Whatever follows this offensive 3-word phrase will, indeed, be totally offensive to whoever it's aimed towards. If you must start your mean-spirited sentence with this overused phrase, then you're no doubt on your way to offending someone. Saying “no offense” doesn’t make the offensiveness of your thought any less hurtful to the person you're speaking to. For instance, “No offense, but your girlfriend acts like a raging maniac when she's had more than one beer” or “No offense, but your house smells like rotting Gouda cheese,” -- both statements may be truthful, but surely, the person you're speaking to will be offended by your harshness. Try taking someone aside and speaking to them frankly and kindly.
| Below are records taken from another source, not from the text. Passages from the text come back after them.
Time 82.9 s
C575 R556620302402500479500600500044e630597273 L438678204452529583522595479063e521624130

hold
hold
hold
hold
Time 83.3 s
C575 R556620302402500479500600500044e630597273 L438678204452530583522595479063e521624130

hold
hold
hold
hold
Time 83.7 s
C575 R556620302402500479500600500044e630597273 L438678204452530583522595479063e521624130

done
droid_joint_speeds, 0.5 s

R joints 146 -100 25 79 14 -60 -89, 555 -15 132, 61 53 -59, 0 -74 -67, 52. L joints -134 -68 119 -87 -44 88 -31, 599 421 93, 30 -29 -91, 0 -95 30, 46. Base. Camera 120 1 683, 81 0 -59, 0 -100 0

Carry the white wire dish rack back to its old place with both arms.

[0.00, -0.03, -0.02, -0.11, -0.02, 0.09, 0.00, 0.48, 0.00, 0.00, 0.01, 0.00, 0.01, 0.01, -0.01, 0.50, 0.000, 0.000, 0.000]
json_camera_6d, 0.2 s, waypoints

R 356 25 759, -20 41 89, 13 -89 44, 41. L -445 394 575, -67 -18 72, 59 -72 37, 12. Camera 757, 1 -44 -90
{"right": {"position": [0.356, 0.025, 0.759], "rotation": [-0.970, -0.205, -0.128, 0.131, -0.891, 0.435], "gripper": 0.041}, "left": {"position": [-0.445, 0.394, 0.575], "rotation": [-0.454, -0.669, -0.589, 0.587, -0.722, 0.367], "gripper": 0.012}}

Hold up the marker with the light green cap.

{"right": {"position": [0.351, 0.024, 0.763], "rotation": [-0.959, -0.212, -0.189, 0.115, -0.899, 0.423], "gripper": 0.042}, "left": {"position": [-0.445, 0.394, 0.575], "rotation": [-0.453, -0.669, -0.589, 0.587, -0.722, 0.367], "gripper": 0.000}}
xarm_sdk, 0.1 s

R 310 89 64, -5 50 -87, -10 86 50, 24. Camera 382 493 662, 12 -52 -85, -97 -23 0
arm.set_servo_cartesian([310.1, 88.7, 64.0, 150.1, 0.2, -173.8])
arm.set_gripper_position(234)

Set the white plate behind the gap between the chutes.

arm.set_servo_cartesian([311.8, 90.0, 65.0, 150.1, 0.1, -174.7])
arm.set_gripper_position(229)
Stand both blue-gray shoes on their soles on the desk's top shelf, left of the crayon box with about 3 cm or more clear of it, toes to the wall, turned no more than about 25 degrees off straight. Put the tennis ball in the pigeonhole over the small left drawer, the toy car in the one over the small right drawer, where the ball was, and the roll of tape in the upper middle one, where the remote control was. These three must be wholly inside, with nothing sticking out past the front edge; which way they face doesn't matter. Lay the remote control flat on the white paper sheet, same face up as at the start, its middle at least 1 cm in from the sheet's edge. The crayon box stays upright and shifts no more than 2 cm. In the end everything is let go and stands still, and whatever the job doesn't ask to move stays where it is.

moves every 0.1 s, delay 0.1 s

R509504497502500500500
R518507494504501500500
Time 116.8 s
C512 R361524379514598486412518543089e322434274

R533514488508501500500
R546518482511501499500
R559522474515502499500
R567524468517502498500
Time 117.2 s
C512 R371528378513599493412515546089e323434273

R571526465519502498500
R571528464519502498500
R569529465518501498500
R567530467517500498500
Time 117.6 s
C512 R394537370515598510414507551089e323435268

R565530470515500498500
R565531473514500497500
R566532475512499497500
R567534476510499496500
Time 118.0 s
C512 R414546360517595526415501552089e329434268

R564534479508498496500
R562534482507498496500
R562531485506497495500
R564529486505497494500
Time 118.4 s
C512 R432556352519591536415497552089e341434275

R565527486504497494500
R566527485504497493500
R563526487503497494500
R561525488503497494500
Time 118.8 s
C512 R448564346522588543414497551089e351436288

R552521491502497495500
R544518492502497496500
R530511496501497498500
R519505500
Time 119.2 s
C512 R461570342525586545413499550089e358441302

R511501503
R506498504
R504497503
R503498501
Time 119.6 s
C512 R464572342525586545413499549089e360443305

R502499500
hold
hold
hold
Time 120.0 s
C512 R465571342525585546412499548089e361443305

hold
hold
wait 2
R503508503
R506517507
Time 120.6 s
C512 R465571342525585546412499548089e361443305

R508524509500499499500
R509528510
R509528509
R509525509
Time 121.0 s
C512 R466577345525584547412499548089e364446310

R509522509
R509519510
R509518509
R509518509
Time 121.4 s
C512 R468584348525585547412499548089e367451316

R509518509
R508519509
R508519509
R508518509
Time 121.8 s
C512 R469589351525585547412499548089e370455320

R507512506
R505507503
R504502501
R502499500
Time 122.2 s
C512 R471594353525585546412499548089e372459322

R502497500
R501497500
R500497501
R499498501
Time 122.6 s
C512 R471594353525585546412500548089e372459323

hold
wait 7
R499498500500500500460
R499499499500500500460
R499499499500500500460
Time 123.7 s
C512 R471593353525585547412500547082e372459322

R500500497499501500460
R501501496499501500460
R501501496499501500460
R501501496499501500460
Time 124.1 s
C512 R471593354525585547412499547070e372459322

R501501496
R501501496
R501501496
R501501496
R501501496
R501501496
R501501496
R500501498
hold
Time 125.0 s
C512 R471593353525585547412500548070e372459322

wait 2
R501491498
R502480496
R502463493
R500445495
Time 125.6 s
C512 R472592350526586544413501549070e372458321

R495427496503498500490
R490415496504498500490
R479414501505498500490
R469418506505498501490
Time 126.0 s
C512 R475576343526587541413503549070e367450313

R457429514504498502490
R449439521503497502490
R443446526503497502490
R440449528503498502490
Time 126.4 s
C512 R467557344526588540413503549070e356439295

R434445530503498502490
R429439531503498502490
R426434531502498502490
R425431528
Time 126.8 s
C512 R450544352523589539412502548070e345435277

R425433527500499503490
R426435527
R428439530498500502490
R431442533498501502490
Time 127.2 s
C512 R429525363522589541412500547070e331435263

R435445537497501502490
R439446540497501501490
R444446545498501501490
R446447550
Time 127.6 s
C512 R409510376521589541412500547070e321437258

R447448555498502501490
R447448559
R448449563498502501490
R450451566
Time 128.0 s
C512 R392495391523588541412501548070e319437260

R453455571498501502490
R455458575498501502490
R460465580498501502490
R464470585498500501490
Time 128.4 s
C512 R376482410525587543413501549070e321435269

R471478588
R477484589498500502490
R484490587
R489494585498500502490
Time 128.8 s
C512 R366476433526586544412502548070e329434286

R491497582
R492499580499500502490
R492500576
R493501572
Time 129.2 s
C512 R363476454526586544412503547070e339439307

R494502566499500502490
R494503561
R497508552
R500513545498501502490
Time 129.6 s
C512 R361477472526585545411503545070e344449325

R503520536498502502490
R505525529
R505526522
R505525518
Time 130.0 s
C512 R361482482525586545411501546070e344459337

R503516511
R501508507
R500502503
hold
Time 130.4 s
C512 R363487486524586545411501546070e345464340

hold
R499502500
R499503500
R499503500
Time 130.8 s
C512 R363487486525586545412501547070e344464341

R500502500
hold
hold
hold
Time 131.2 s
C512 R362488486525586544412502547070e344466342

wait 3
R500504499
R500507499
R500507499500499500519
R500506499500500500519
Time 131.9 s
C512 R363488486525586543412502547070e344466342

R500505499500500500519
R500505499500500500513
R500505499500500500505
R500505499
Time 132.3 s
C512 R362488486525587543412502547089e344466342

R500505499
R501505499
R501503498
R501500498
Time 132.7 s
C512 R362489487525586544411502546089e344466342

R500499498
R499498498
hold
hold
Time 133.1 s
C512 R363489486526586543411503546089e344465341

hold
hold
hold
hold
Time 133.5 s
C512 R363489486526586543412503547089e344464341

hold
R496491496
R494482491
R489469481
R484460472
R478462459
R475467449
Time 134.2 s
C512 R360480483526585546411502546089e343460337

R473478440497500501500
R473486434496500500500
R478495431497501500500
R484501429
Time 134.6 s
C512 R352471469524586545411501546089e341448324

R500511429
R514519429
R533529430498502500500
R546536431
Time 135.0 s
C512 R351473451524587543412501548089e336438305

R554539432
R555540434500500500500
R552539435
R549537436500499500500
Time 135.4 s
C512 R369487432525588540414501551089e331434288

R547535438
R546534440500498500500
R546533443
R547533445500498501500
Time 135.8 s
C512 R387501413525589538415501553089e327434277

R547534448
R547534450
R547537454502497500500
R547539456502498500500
The “No offense, but” sentence-starter only sets the person up to become offended.

2 That’s Cray Cray

It’s cray cray that people cannot say “That’s crazy!” instead of using the newly annoying phrase “That’s cray cray” in order to convey their state of awe or whatever it is they're feeling about a particular subject, scenario, or situation. Some people can’t even bother with the second "cray" and just go for the simpler, abridged version, “That’s cray!” Crazy as this phrase seems and sounds, more and more people are using it in their everyday conversations and can’t seem to be able to kick the habit. Before you begin to sound cray cray yourself, please refrain from starting to add this ridiculous saying to your vocabulary. And if someone uses the phrase in your presence, pretend you don’t know what they're talking about and run for the hills.

1 No Worries

How about saying “You’re welcome” instead? Mom taught us to say please, thank you, and you’re welcome, not please, thank you, and no worries, didn’t she? Most of the time, whatever favor or nice thing you did for the other person wasn’t a great source of worry for them in the first place, like when you kindly hold the door for people and they say thanks, they probably weren’t worried that you’d slam the door in their face or lock it behind you. Or does this saying mean that the person saying "no worries" has no worries themselves? See, this type of confusion is why this phrase needs to get kicked to the curb and put in a safe with no key. You’re welcome.